Three successes of Latin American start-ups

How Latin America Became the Next Big Tech Frontier
© Jakub Porzycki / NurPhoto via Reuters

Nubank claims to be the most successful start-up scene in Brazil. Since the launch of a credit card with no annual fee in 2014, the fintech has accumulated more than 40 million customers across its home country, Mexico and Colombia.

A funding round this year gave the unicorn a valuation of $ 30 billion and it is now considering a first public offering in the United States. With a focus on technology and customer service, the São Paulo-headquartered group challenged a Brazilian banking industry known for its high fees and bureaucracy.

Through its smartphone app, Nubank also offers personal and business accounts, loans, insurance and investment products.
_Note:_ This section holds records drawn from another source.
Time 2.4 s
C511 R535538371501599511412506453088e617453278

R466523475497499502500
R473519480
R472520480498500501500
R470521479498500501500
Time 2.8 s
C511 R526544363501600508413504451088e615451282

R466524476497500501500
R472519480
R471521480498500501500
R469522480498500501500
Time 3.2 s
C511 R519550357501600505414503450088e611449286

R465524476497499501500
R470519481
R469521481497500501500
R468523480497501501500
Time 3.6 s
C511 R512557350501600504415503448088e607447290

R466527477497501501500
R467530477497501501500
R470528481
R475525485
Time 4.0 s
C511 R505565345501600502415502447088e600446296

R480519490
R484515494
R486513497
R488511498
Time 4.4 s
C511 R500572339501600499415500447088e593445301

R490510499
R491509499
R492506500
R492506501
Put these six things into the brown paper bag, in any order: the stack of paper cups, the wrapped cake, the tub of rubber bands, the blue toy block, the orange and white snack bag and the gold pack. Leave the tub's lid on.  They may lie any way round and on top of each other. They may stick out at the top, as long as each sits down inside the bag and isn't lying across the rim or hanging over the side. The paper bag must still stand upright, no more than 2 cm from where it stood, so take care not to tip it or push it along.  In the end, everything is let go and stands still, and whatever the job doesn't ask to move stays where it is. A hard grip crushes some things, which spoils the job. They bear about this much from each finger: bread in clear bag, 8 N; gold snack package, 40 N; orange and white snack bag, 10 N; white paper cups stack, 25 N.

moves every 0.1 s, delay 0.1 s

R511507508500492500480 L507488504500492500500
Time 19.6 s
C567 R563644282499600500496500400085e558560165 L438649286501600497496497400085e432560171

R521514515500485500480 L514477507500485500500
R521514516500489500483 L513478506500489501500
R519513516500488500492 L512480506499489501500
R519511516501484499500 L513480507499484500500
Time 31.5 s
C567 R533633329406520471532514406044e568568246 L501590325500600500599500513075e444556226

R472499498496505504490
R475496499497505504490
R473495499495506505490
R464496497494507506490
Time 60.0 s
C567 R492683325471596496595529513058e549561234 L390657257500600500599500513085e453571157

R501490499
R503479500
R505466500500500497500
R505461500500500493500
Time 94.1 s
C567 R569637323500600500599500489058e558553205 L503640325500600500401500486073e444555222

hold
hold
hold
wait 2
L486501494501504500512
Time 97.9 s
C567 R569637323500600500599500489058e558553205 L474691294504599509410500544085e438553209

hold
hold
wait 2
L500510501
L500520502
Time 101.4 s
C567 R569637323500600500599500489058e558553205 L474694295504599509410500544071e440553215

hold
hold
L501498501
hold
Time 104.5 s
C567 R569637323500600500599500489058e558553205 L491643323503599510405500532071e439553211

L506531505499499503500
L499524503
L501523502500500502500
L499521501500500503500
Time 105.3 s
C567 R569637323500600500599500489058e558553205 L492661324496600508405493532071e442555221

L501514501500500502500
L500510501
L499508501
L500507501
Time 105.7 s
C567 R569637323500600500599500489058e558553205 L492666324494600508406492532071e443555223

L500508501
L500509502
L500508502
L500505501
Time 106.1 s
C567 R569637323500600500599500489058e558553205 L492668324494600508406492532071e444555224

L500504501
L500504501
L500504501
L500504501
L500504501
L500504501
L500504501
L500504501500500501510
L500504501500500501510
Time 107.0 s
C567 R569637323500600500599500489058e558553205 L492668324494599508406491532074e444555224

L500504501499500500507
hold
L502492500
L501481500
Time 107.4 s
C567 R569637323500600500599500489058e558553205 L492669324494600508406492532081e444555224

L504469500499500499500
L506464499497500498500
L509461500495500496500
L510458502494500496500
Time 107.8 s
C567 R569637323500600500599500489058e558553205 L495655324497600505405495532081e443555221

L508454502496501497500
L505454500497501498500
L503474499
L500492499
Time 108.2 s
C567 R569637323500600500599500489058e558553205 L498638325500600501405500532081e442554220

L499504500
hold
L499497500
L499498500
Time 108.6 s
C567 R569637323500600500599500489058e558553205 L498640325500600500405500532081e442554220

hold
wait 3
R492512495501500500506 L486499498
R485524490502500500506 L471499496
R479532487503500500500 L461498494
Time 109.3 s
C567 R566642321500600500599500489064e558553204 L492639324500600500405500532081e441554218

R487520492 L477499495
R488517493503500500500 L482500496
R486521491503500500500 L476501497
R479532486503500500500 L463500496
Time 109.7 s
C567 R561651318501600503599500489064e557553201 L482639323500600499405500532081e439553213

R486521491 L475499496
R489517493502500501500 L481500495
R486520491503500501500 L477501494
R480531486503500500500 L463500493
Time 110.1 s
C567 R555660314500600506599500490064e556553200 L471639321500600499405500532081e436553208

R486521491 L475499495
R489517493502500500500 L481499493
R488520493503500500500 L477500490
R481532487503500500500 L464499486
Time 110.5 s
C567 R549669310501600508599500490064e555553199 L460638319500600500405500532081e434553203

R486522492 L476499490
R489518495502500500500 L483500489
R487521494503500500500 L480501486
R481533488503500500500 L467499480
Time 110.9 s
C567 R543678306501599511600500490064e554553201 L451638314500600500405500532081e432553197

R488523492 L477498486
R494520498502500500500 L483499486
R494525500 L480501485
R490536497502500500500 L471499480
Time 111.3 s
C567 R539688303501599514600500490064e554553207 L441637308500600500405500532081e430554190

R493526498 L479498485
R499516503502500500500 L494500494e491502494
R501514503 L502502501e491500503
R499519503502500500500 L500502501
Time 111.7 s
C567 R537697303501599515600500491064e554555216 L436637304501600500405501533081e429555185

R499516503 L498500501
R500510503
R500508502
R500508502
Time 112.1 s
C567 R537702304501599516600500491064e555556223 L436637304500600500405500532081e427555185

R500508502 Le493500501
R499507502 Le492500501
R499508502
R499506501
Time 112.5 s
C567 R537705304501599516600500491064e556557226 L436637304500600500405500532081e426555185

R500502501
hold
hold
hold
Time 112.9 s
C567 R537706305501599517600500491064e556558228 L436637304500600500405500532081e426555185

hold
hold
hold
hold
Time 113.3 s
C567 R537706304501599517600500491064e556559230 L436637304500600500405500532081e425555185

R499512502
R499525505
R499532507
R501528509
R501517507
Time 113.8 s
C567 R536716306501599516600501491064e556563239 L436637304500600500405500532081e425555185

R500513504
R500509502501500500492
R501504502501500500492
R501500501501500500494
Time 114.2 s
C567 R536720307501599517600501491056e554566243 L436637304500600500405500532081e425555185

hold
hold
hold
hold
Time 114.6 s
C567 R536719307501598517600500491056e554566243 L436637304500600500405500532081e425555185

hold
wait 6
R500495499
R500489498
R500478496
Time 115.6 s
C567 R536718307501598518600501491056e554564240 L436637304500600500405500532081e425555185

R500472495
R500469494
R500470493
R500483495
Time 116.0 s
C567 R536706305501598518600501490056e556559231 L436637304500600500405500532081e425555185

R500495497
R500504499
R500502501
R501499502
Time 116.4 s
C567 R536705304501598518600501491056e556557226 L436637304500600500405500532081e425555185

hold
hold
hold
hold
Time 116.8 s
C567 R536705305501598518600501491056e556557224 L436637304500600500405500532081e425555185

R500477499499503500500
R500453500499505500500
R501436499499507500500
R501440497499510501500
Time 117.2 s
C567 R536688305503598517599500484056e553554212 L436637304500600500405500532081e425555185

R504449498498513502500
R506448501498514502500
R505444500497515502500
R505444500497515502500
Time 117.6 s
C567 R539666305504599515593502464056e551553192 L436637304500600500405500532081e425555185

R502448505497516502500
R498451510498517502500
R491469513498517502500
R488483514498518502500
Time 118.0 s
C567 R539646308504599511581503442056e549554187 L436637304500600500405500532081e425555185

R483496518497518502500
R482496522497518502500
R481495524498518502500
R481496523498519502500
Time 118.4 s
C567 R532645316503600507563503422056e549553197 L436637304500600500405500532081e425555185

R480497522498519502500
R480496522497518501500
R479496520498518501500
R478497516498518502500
The online used car platform Kavak was founded in Mexico in 2016 by Venezuelan entrepreneurs. The company recently raised $ 700 million in a funding round that valued it at $ 8.7 billion, one of the highest in Latin America. Investors include General Catalyst, SoftBank, and others.

Customers can buy or sell their used cars on the site, with the company acting as an intermediary and performing vehicle inspections as well as financing, warranties and door-to-door delivery. The company now operates in Brazil and Argentina and aims for further expansion.

How Latin America Became the Next Big Tech Frontier
© Joaquin Sarmiento / AFP via Getty

Rappi is the exceptional success of the Colombian start-up. Local entrepreneurs started the business in 2015 to deliver groceries, but it has since expanded into areas such as financial services. After expanding to nine countries and more than 200 cities, it aims to become Latin America’s “superapplication”.

One of Rappi’s innovations is the Turbo Fresh service, which aims to deliver the most requested products to customers in 10 minutes, using sophisticated “last mile” logistics. The name of the company is a pun on “rápido”, the Spanish word for “fast”.